Polish and Baltic state leaders have made it clear that they want to host large numbers of U.S. and NATO forces as a deterrent in the face of a resurgent Russia, and are welcoming the thousands of allied troops to their land and sea test ranges. Polish and Romanian leaders are even seeking more of a permanent allied military presence ahead of next year's NATO summit in Warsaw.
"We must know how to defend ourselves. It is our goal to assure a stable order," Polish Foreign Minister Grzegorz Schetyna said.
"In the face of new, real threats, the biggest enhancement since the Cold War of the alliance's collective defense is taking place," NATO Secretary General Jens Stoltenberg told the Polish PAP news agency.
He added that the spearhead exercise means to show that NATO is "ready and capable of facing every challenge and every threat."
East European countries that took pains to shed Moscow's dominance almost three decades ago have been jittery ever since Russia annexed the Crimean Peninsula last year and began backing separatists in the deadly conflict in eastern Ukraine. They have urged NATO to show force as a deterrent.

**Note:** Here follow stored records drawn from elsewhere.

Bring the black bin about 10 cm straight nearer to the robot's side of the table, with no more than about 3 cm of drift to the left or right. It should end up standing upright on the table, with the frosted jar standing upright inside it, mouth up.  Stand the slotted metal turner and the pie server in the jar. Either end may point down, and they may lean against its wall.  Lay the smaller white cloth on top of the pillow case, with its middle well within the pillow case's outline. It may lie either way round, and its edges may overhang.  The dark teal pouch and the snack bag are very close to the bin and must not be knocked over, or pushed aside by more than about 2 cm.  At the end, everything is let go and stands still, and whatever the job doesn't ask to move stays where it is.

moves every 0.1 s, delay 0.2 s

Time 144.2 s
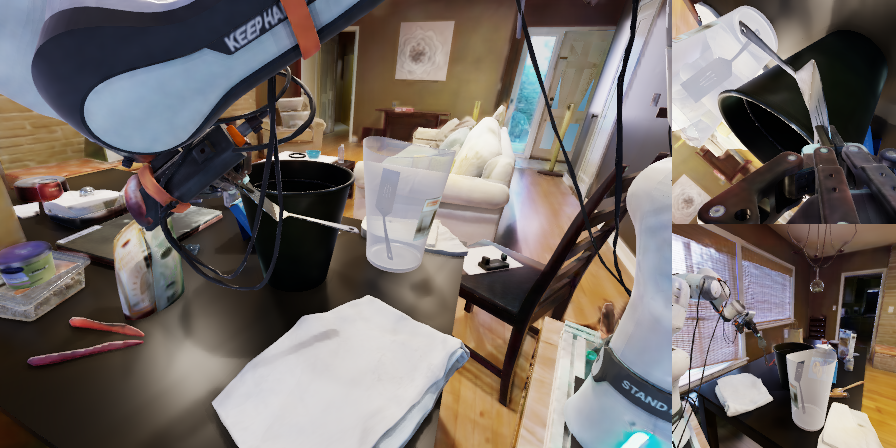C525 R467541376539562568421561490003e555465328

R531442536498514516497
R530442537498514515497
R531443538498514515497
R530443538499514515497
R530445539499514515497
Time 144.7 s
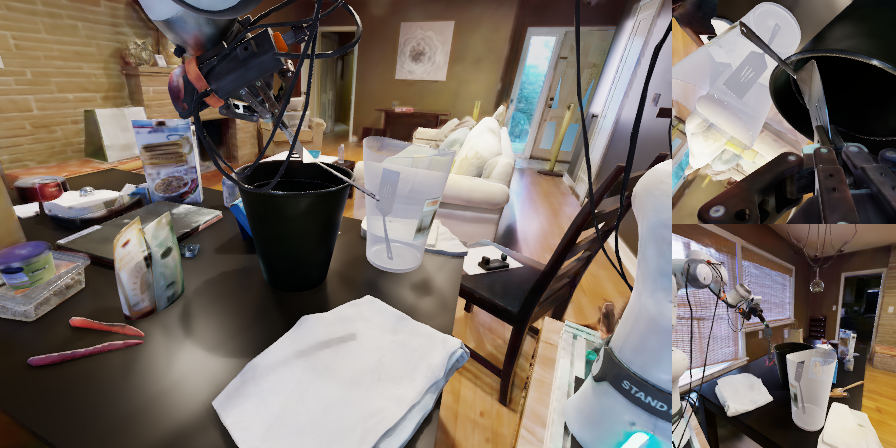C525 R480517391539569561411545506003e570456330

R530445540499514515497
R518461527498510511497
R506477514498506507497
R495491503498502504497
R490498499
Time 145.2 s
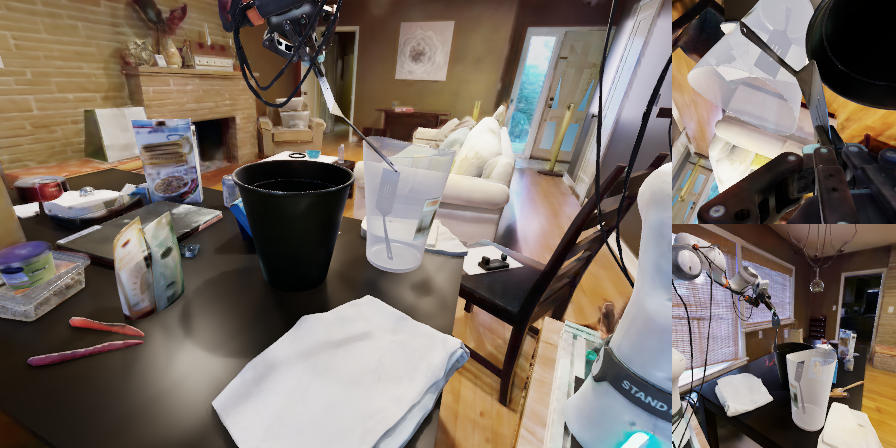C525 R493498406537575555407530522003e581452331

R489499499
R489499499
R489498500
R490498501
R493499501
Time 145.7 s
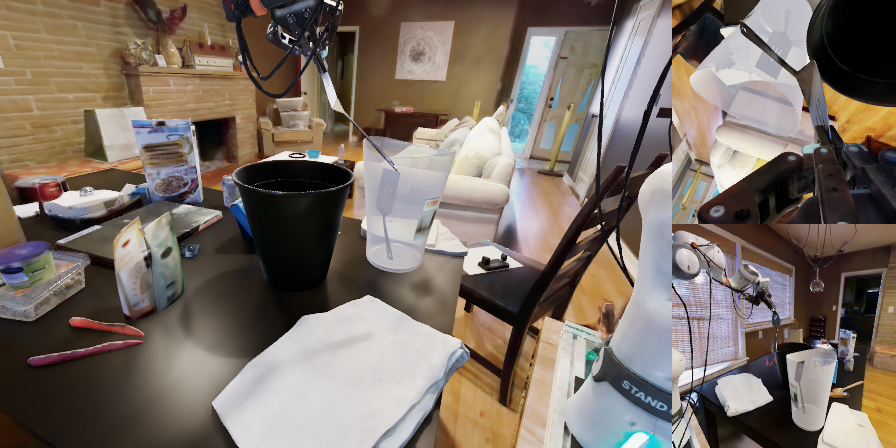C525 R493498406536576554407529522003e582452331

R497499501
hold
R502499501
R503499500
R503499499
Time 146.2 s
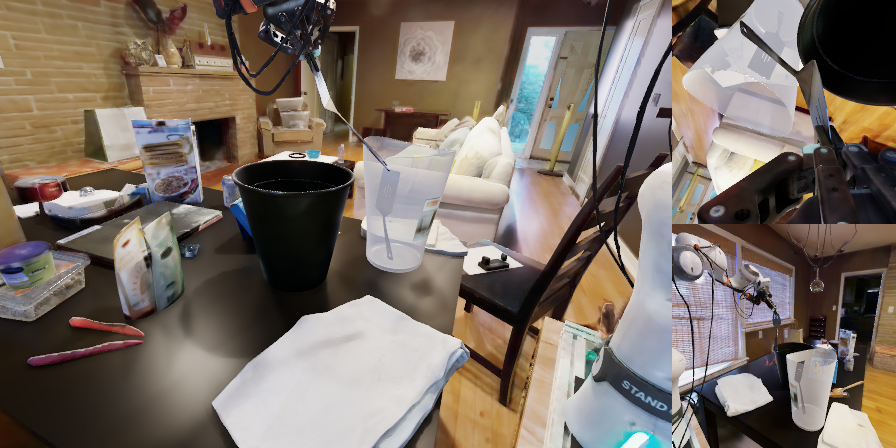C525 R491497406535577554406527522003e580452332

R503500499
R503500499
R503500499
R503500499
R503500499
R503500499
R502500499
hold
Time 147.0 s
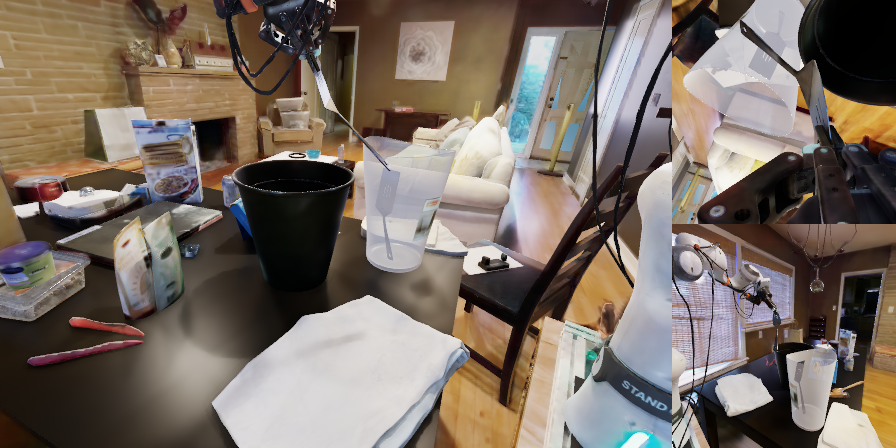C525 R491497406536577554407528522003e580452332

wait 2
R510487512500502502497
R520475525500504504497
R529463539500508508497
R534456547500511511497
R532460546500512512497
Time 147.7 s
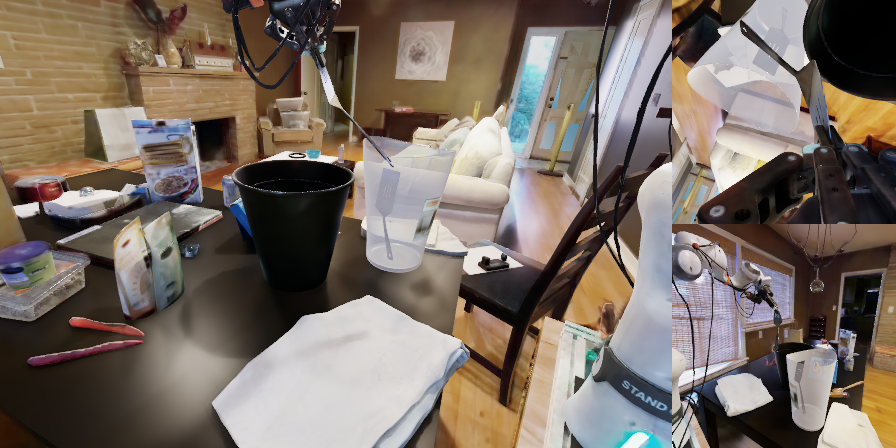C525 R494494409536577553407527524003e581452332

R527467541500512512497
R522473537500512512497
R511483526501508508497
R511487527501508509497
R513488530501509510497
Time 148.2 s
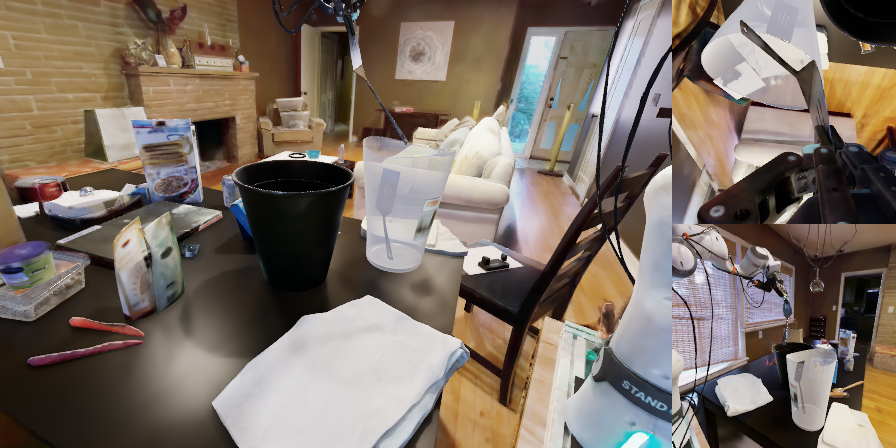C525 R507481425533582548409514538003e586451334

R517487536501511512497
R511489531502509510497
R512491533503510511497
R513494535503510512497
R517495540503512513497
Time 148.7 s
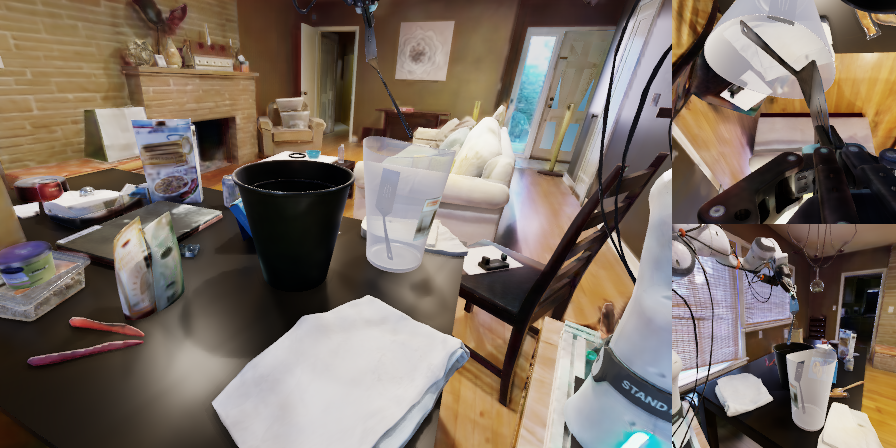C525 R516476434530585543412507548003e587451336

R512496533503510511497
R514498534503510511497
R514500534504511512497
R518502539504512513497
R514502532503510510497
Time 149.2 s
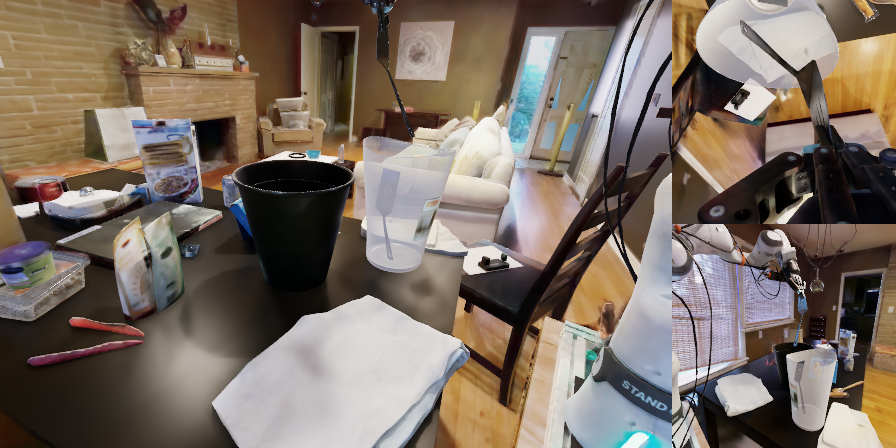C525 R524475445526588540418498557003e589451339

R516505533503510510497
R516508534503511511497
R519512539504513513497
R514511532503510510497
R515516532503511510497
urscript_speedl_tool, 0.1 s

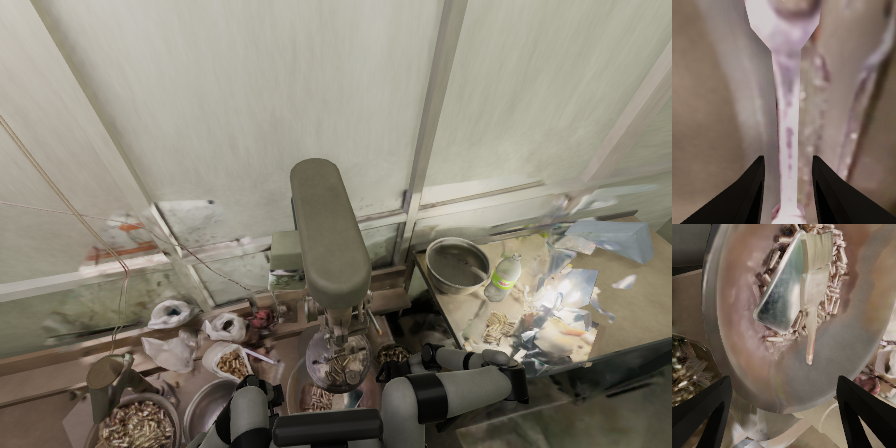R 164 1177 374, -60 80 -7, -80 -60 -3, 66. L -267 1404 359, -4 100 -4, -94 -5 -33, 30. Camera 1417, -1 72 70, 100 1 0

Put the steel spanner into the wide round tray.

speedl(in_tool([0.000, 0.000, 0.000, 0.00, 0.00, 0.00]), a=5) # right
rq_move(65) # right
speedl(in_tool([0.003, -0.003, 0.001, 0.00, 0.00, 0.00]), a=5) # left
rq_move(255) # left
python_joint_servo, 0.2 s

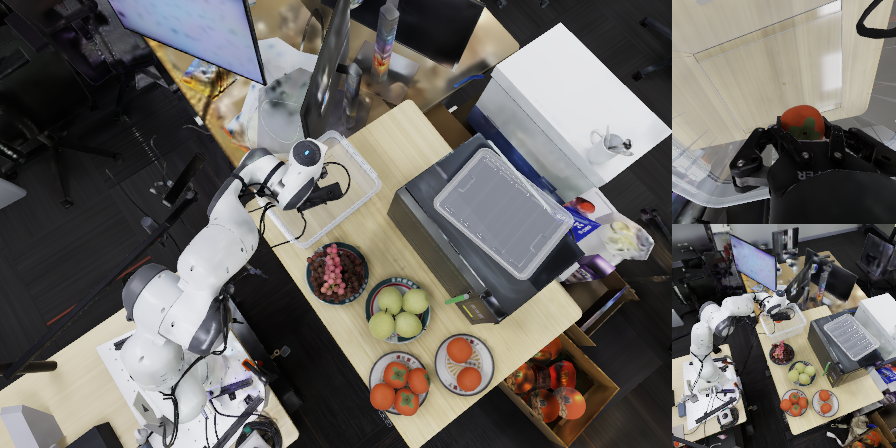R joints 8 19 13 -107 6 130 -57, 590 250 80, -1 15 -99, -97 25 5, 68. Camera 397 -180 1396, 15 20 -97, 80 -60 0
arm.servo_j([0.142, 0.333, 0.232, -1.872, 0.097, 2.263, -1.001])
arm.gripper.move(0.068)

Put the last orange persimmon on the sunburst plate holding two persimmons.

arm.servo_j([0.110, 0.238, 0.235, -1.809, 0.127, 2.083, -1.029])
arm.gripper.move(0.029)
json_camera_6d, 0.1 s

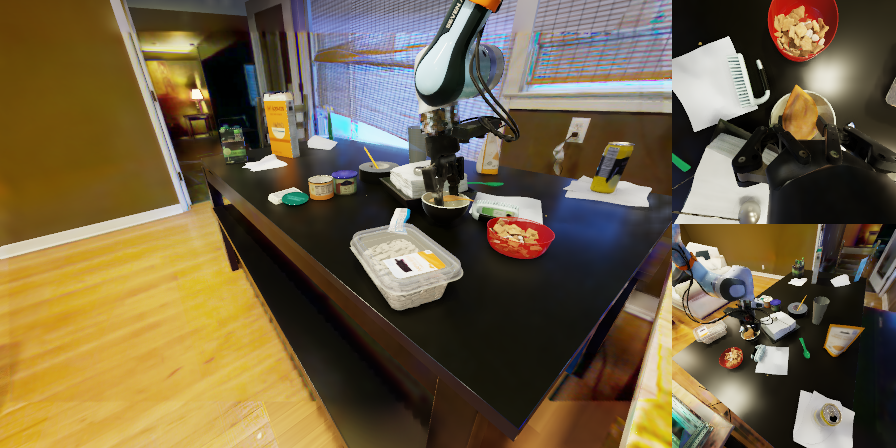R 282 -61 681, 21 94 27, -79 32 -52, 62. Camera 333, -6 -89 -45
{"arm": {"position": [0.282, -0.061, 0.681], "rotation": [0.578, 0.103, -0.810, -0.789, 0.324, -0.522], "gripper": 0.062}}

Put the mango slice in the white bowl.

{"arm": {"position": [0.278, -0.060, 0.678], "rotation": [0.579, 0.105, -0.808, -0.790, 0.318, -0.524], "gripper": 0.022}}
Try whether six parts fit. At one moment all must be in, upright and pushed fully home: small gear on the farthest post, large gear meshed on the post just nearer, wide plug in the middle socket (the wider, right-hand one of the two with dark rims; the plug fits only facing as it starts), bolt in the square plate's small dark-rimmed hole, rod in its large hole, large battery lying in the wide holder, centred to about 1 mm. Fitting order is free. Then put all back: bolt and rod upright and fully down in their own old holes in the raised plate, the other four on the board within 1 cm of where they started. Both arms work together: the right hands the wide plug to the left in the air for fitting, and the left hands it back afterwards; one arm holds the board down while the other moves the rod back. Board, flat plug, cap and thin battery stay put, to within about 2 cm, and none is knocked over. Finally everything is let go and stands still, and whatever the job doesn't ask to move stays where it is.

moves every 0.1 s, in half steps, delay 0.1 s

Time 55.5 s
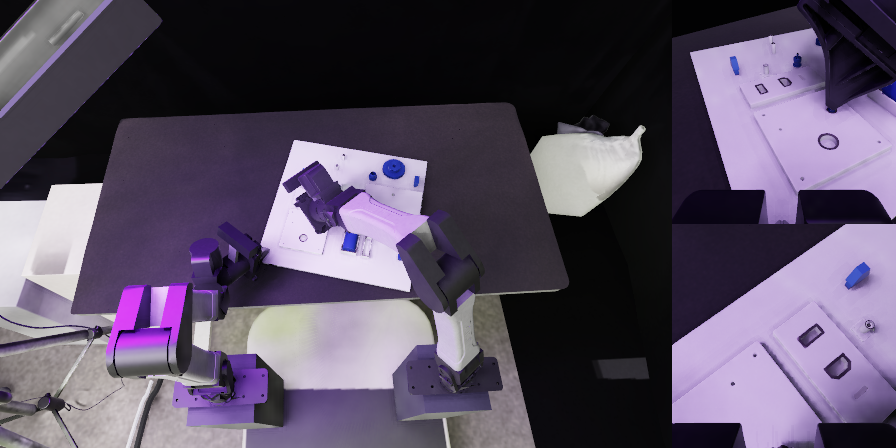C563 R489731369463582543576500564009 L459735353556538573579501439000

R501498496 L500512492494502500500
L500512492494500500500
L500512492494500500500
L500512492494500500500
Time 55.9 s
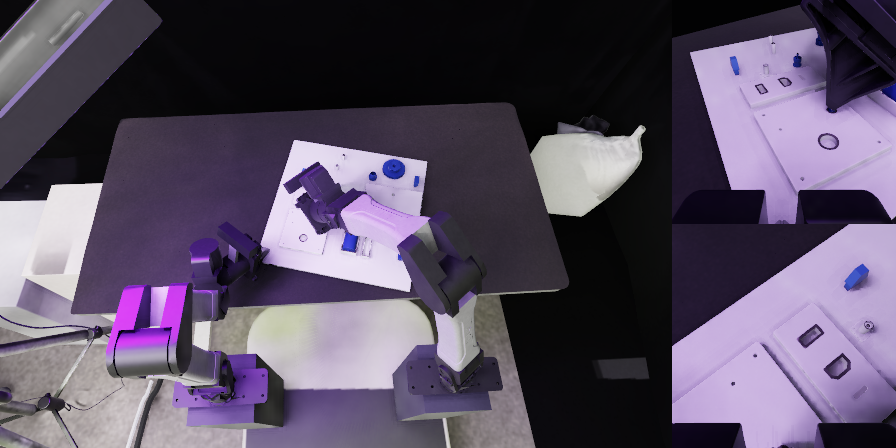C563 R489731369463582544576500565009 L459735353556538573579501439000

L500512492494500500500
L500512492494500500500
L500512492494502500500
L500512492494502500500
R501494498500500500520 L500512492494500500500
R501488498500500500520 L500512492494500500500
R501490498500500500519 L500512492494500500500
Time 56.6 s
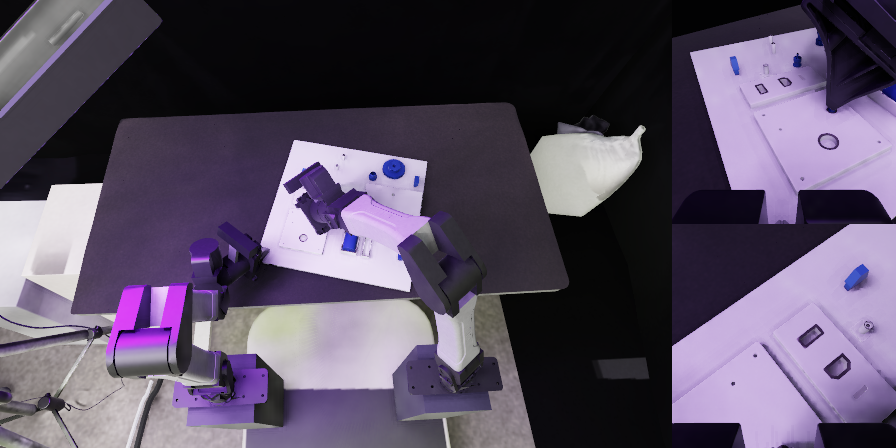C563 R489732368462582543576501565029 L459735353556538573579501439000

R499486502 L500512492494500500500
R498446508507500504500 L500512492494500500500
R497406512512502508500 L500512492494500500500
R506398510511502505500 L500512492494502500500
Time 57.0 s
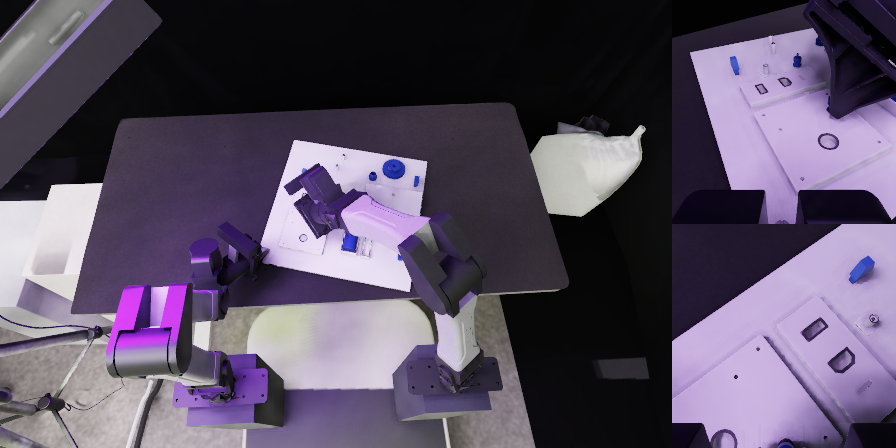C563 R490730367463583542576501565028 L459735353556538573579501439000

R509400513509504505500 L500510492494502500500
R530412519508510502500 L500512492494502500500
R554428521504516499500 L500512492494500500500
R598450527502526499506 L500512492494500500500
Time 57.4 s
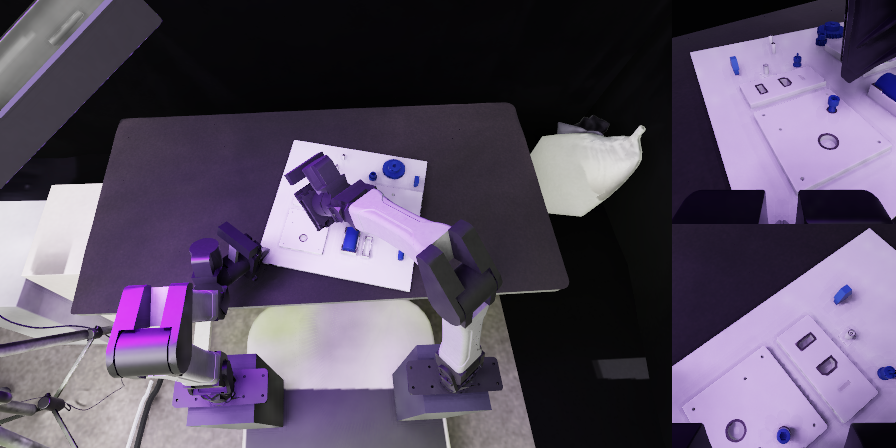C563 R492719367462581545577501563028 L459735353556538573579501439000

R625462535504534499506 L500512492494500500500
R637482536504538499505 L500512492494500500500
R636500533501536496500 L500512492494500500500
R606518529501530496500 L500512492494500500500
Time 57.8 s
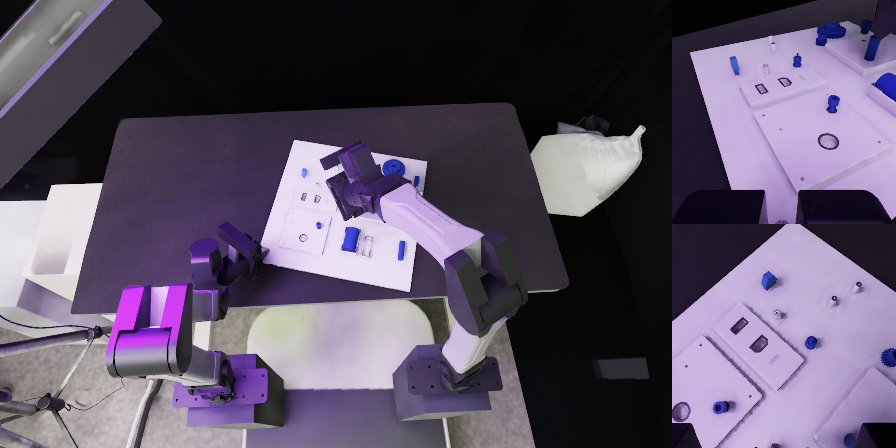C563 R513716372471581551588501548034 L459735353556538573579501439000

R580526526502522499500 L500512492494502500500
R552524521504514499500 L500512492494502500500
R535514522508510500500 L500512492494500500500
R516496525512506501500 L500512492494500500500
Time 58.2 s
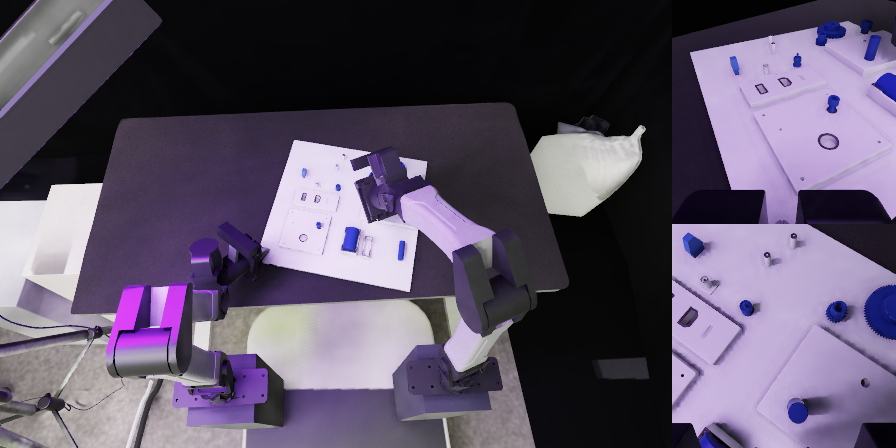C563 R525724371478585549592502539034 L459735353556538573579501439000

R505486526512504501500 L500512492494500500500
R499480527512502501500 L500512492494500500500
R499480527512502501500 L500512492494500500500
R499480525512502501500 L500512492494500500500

In response, all kinds of NATO troops are testing their readiness this month to react and cooperate in the face of a potential crisis in the Allied Shield exercise in Poland, the Baltic states and in Romania. Those nations had significantly downscaled their armies and defense spending since the Cold War, but now they want to be sure that NATO will defend them in time of need — especially Poland, with its memories of failed defense alliances at the start of World War II.
Over 2,000 of the troops taking part in the Noble Jump maneuvers in southwestern Poland are from the Very High Readiness Joint Task Force that President Barack Obama and NATO leaders agreed upon at a NATO summit last fall.
Multi-national drills are also being held at Poland's northwestern range in Drawsko Pomorskie, along with greatly scaled-up annual BALTOPS exercises on the Baltic Sea.
BALTOPS this year includes a spectacular amphibious landing of 700 allied troops on a beach in Ustka in northern Poland. Its maneuvers involve some 60 ships from 17 NATO and partner nations and about 5,000 troops. But for the first time they are taking place without Russia, whose Kaliningrad military port is on the Baltic.
On Wednesday at BALTOPS, a Polish army amphibian sank while returning to its ship following the drill. Both crew members were rescued unscathed.
A multi-nation corps in Poland's Baltic port of Szczecin was doubling its staff to 400 this year to host the spearhead's command.
Underscoring the maneuvers' significance, the Noble Jump exercises are being visited Wednesday and Thursday by Stoltenberg and NATO's commander for Europe, Gen. Philip M. Breedlove, as well as Polish Defense Minister Tomasz Siemoniak and defense ministers from some other NATO nations.